Social and Ethical Implications Testing
The ethical Standards for Educational and Psychological Tests (1974) adopted by the
American Psychological Association (APA) are discussed below-
User Qualification
Purchasers’ Qualification
Protection of Privacy
Confidentiality
Communicating Test Results
User Qualification
It is required that tests will be used by appropriately qualified examiners. This step protects
the individual against the improper use of tests.

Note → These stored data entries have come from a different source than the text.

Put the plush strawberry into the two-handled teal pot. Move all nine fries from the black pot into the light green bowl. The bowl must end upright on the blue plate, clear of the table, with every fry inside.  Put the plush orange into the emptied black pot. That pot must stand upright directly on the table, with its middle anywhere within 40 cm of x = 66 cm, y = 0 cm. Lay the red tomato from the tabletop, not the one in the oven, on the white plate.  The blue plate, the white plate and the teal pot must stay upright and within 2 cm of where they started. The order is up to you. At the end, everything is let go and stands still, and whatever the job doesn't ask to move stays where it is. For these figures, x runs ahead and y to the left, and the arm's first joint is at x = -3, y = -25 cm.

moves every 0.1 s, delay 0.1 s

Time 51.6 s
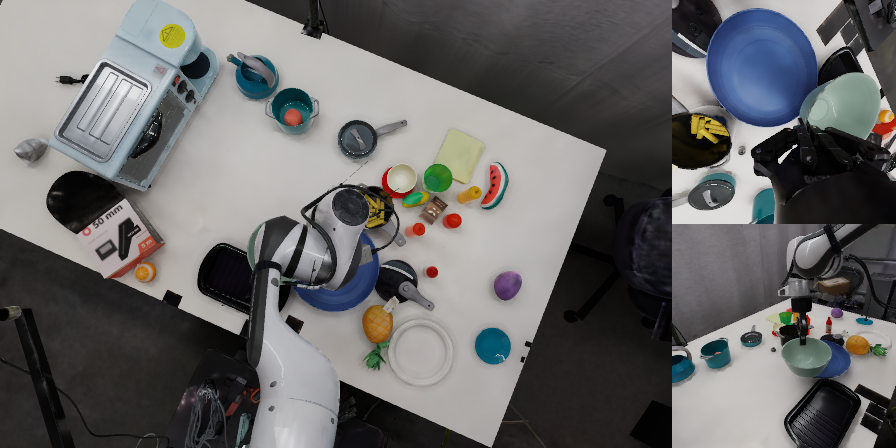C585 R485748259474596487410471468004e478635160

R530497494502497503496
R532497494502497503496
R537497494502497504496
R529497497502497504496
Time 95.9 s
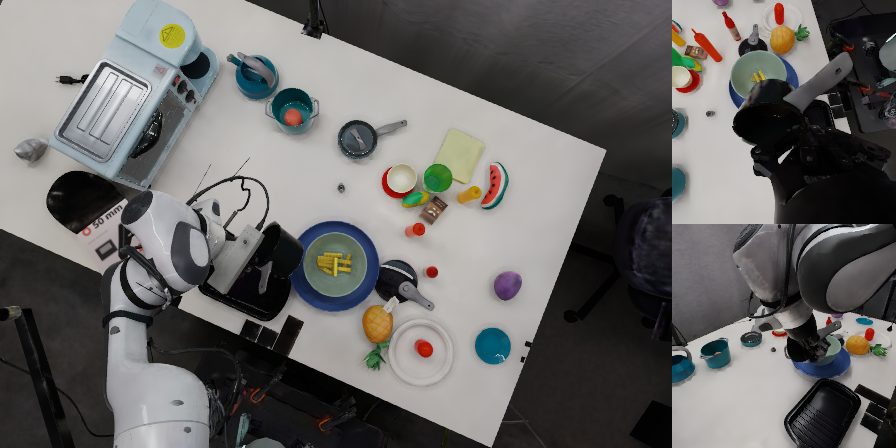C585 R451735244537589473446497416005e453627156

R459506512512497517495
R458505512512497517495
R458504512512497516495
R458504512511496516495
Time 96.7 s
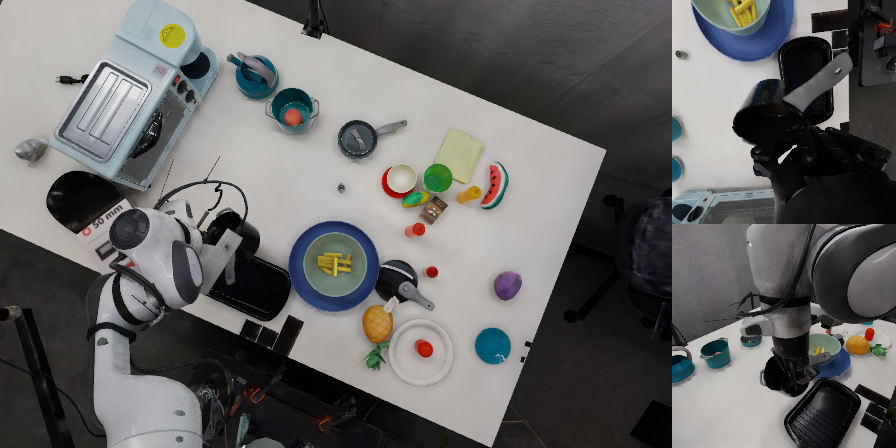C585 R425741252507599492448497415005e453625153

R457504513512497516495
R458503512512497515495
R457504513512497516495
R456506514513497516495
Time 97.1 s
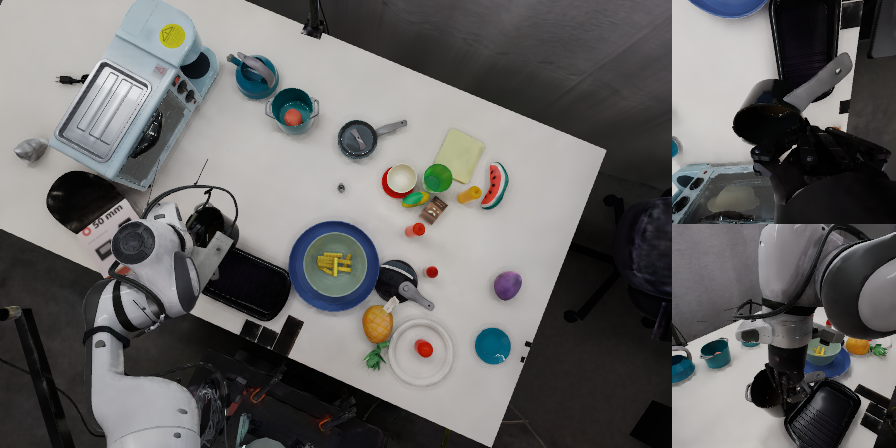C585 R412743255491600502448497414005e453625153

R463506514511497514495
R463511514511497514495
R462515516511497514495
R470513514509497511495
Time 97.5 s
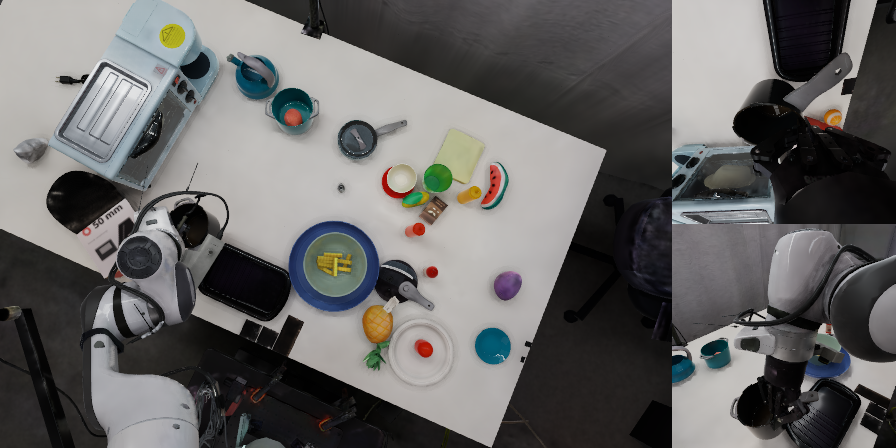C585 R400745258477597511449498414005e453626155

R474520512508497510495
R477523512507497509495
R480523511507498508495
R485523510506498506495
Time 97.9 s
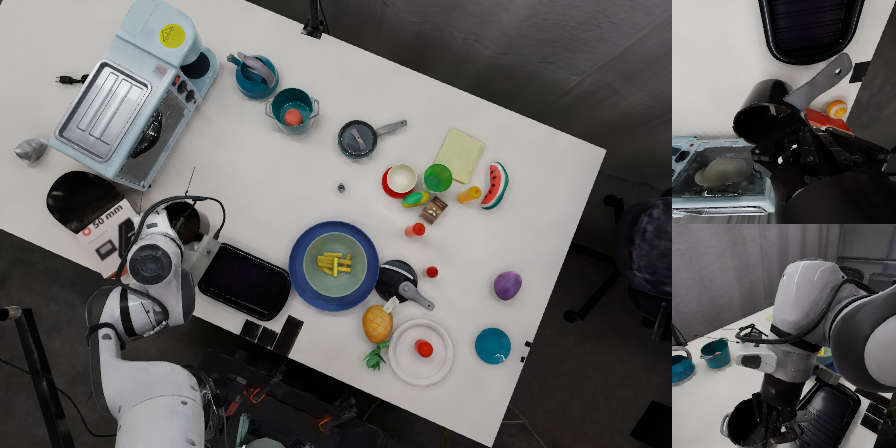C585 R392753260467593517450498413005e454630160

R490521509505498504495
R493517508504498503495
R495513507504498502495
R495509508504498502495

Of course, necessary qualifications vary with the type of test, like a minimum of specialized
psychological training needed in the case of educational achievement or vocational
proficiency tests whereas a relatively long period of intensive training and supervised
experience required for the proper use of individual intelligence tests and most personality
tests.
Purchasers’ Qualification
The purchase of tests is generally restricted to persons who meet certain minimal
qualifications. Usually individuals with a master’s degree in psychology or its
equivalent qualify.
Distinctions are also made between individual purchasers and authorized
institutional purchasers of appropriate tests. Graduate students who may need a
particular test for a class assignment or for research must have the purchase order
countersigned by their psychology instructor, who assumes responsibility for the
proper use of the test
Protection of Privacy
Some tests of emotional, motivational, or attitudinal traits are necessarily disguised, the
subject may reveal characteristics in the course of such a test without realizing that he is
so doing. The procedures of such indirect tests (e.g. personality test) impose a grave
responsibility on the psychologists who uses them. For making these kind of tests
effective, it may be necessary to keep the examinee in ignorance of the specific ways in
which his responses on any one test are to be interpreted. However, a person should not
be subjected to any testing program under false pretenses. It is important that there
should be the obligation to have a clear understanding with the examinee regarding the
use that will be made of his test results.
Confidentiality
The fundamental question regarding “confidentiality” is: who shall have access to test
results? Several considerations influence the answer in particular situations. Among
them are (i) the security of test content, (ii) the hazards of misunderstanding test
scores, and the need of various persons to know the results.